Buscar planetas similares a la Tierra "peinando" el cosmos con tecnología LFC

Buscar planetas similares a la Tierra "peinando" el cosmos con tecnología LFC

Con la aplicación de la tecnología LFC o "peine de frecuencias laser" es más fácil detectar planetas con mucha más precisión que con los sistemas empleados hasta ahora

Un equipo que incluye al Instituto de Astrofísica de Canarias (IAC) ha utilizado la tecnología LFC o “peine de frecuencias láser” con el espectrógrafo HARPS (Chile), para observar un exoplaneta. Es decir, un planeta que no gira alrededor de nuestro Sol y que no pertenece a nuestro sistema.

Y los resultados son buenos. El conjunto de medidas y la curva de velocidad que se han obtenido con el peine de frecuencias de la estrella HD75289 y su planeta, a 90 años luz de la Tierra, han sido más precisas que las obtenidas con los sistemas de siempre.

El trabajo ha sido publicado en Nature y ahora a través de esta tecnología se abren nuevas alternativas más precisas a la búsqueda de planetas similares a la Tierra, algo en lo que los científicos e investigadores parece que enfocan sus energías últimamente. Este singular “peine” es hasta cuatro veces más preciso que los instrumentos que se han utilizado hasta ahora.

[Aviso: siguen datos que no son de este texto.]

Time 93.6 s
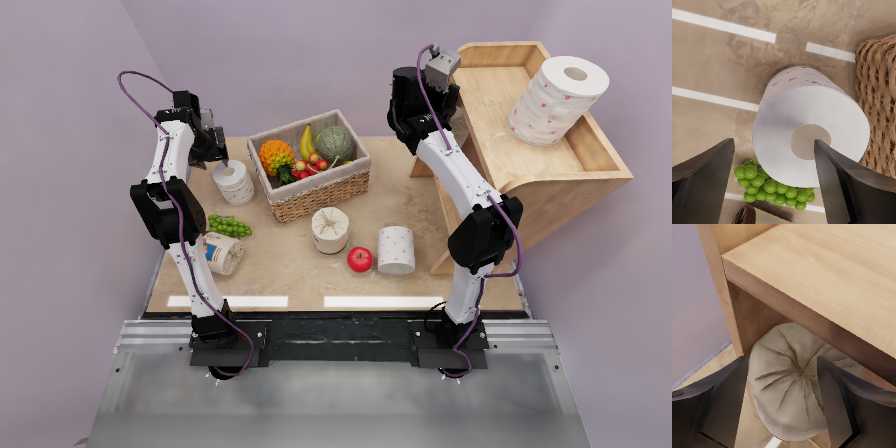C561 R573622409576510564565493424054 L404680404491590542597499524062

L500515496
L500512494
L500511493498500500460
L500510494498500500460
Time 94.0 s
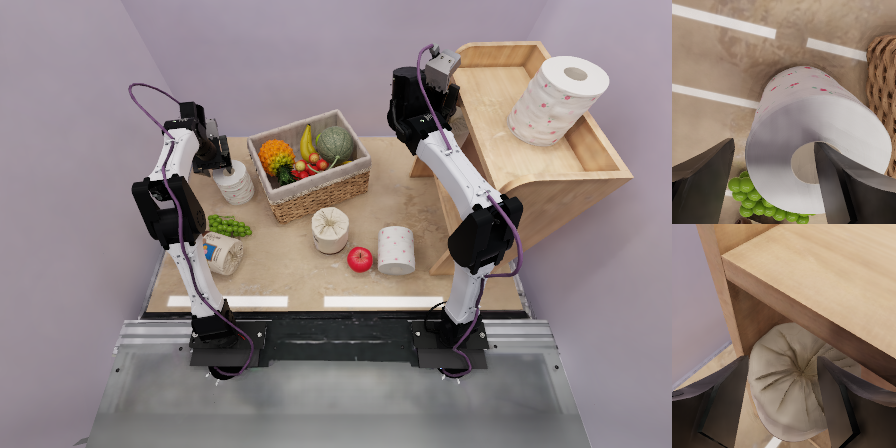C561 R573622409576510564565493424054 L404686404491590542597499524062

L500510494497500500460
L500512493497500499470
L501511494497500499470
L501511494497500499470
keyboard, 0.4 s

Una de las ventajas de la tecnología LFC es que ayuda a detectar la existencia de los planetas sin importar la orientación de su órbita alrededor de su estrella, no es necesario que exista una alineación especial para lograr verlos.

La utilización del peine de frecuencias laser es un paso más respecto al uso de los espectrógrafos, una tecnología que tiene como objetivo medir la aceleración del universo y encontrar planetas que se parezcan a la Tierra en determinadas zonas que los investigadores consideran “habitables”. Y por zona habitable se refieren a planetas que guarden una distancia a su estrella parecida a la que existe entre la Tierra y el Sol.

La velocidad de las galaxias, cuántos planetas giran alrededor de una estrella, cómo se expande el universo… son algunas de las incógnitas que los espectrógrafos intentan resolver.

¿Cómo lo hacen? Descomponiendo la luz que captan los telescopios. Así extraen los colores o longitudes de onda del brillo que emiten las estrellas y otros cuerpos celestes. Y como esos cuerpos celestes quedan a millones de kilómetros de distancia, podemos entender que cuánta más exactitud mejor.

Por eso la utilización de este peine de frecuencias laser es un avance importante: La luz del láser LFC, cuando se dispersa a través del espectrógrafo “dibuja un patrón similar a un peine de infinidad de colores situados a igual distancia unos de otros” y así “es posible conocer la longitud de onda que recibe cada uno de los píxeles detectados con gran precisión”.

Seguro que este trabajo y la aplicación de la tecnología LFC nos va a traer pronto muchas sorpresas en cuanto al descubrimiento de nuevos planetas (nuevos para nosotros, claro).